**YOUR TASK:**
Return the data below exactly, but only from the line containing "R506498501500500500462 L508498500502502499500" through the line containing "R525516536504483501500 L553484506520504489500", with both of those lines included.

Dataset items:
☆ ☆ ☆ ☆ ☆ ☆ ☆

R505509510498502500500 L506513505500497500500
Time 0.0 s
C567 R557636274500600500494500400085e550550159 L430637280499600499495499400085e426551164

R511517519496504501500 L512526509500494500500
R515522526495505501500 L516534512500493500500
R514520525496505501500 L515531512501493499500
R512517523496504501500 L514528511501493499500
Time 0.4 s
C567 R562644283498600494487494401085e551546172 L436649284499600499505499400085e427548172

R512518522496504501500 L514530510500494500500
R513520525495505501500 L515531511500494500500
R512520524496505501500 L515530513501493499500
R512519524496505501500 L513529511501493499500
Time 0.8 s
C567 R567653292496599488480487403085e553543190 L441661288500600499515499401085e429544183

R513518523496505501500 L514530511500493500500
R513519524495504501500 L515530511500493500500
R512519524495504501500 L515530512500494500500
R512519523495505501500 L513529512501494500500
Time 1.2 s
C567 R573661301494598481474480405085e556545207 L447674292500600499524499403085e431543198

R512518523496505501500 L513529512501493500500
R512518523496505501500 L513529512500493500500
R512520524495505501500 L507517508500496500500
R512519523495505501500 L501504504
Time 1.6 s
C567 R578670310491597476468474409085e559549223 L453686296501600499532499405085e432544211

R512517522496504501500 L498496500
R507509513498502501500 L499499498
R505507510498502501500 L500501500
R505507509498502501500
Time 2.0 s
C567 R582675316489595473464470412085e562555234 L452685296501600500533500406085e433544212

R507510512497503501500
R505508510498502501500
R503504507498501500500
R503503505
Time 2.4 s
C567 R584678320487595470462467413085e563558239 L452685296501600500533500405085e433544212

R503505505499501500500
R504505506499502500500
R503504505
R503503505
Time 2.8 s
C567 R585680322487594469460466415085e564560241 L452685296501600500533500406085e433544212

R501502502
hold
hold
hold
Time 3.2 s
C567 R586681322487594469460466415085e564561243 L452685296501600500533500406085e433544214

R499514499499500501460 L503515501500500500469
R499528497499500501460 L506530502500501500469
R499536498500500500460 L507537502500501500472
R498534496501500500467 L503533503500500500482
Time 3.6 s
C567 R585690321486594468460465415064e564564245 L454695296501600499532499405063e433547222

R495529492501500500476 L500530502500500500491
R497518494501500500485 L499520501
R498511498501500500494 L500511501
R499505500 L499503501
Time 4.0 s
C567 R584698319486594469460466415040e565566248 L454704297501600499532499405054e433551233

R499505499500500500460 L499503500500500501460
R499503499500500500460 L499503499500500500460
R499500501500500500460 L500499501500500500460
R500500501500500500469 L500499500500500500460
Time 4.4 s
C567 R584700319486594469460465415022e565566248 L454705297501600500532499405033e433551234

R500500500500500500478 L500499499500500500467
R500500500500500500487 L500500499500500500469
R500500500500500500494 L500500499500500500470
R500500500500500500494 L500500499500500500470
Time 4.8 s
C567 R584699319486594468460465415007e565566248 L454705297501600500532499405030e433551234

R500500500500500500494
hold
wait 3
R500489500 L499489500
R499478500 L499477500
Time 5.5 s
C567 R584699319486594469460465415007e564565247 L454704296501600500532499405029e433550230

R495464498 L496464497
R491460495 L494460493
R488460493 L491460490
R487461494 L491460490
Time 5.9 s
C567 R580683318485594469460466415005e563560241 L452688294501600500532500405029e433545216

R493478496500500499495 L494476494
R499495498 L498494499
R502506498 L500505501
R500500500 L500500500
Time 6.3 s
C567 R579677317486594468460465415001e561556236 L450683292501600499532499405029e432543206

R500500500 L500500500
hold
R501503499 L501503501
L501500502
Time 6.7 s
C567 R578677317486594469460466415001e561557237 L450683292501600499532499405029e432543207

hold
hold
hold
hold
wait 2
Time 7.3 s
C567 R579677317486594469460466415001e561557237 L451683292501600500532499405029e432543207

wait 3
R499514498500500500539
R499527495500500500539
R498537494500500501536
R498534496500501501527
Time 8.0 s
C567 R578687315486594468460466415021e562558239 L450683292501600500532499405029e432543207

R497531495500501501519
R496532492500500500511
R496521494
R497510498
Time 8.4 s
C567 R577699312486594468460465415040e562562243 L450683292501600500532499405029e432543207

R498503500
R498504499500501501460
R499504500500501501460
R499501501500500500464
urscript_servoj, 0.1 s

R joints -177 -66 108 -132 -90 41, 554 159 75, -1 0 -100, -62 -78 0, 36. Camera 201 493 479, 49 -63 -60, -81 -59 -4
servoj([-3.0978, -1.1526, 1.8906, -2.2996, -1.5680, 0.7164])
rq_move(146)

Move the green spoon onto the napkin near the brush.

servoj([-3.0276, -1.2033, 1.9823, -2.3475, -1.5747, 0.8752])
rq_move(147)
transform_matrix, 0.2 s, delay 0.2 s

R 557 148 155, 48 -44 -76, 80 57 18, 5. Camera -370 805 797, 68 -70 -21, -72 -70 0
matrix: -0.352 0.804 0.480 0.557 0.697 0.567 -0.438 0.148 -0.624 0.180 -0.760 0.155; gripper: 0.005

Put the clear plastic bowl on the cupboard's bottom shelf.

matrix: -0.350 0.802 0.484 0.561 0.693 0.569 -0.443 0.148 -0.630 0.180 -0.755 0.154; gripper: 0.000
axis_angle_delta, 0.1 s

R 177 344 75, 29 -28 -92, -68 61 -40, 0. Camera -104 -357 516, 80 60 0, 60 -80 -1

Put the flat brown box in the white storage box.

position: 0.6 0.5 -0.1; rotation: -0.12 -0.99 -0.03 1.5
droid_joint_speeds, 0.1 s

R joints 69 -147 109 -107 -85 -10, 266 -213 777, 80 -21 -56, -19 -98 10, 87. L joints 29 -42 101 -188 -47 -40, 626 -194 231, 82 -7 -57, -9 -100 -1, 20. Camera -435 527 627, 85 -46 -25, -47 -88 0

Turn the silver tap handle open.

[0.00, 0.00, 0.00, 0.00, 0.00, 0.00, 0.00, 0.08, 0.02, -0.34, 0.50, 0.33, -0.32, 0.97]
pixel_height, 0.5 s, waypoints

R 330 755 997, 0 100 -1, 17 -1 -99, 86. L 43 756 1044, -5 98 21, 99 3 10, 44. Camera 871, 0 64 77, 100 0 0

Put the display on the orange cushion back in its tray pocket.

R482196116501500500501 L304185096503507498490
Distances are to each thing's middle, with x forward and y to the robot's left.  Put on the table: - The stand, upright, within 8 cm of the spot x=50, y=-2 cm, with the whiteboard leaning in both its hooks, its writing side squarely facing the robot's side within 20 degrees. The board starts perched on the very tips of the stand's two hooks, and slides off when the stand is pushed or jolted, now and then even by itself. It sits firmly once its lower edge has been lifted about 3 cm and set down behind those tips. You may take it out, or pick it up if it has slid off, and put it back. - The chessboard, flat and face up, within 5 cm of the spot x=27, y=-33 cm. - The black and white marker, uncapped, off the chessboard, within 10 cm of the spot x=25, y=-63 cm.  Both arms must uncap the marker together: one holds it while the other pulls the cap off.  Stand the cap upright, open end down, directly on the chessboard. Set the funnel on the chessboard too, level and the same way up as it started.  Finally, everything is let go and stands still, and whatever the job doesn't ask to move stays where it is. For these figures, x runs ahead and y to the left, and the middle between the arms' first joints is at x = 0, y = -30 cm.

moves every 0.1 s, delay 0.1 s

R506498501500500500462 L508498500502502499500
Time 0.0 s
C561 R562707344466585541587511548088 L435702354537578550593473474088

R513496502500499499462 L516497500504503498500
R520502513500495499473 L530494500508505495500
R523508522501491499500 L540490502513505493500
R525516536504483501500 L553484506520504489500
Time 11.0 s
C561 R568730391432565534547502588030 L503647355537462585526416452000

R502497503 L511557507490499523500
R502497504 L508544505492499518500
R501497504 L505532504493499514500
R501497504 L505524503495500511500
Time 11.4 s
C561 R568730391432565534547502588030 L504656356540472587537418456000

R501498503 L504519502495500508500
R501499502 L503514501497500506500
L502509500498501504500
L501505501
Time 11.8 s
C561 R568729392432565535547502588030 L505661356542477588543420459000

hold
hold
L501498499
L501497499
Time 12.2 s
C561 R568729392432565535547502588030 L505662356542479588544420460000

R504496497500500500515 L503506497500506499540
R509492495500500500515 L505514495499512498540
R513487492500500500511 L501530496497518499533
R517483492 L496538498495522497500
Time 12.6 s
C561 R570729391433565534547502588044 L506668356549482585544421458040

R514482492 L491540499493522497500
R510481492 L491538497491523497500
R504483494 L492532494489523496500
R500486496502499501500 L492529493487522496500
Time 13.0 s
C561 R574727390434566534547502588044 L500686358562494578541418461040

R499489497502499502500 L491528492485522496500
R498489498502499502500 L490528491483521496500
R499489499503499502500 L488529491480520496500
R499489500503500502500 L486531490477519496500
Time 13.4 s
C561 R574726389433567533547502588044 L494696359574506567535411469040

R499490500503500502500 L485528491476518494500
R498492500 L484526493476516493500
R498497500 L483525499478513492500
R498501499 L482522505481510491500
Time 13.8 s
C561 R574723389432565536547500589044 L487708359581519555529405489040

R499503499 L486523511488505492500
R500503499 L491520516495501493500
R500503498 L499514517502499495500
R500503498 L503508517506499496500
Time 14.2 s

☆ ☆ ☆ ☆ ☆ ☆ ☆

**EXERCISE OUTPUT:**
R506498501500500500462 L508498500502502499500
Time 0.0 s
C561 R562707344466585541587511548088 L435702354537578550593473474088

R513496502500499499462 L516497500504503498500
R520502513500495499473 L530494500508505495500
R523508522501491499500 L540490502513505493500
R525516536504483501500 L553484506520504489500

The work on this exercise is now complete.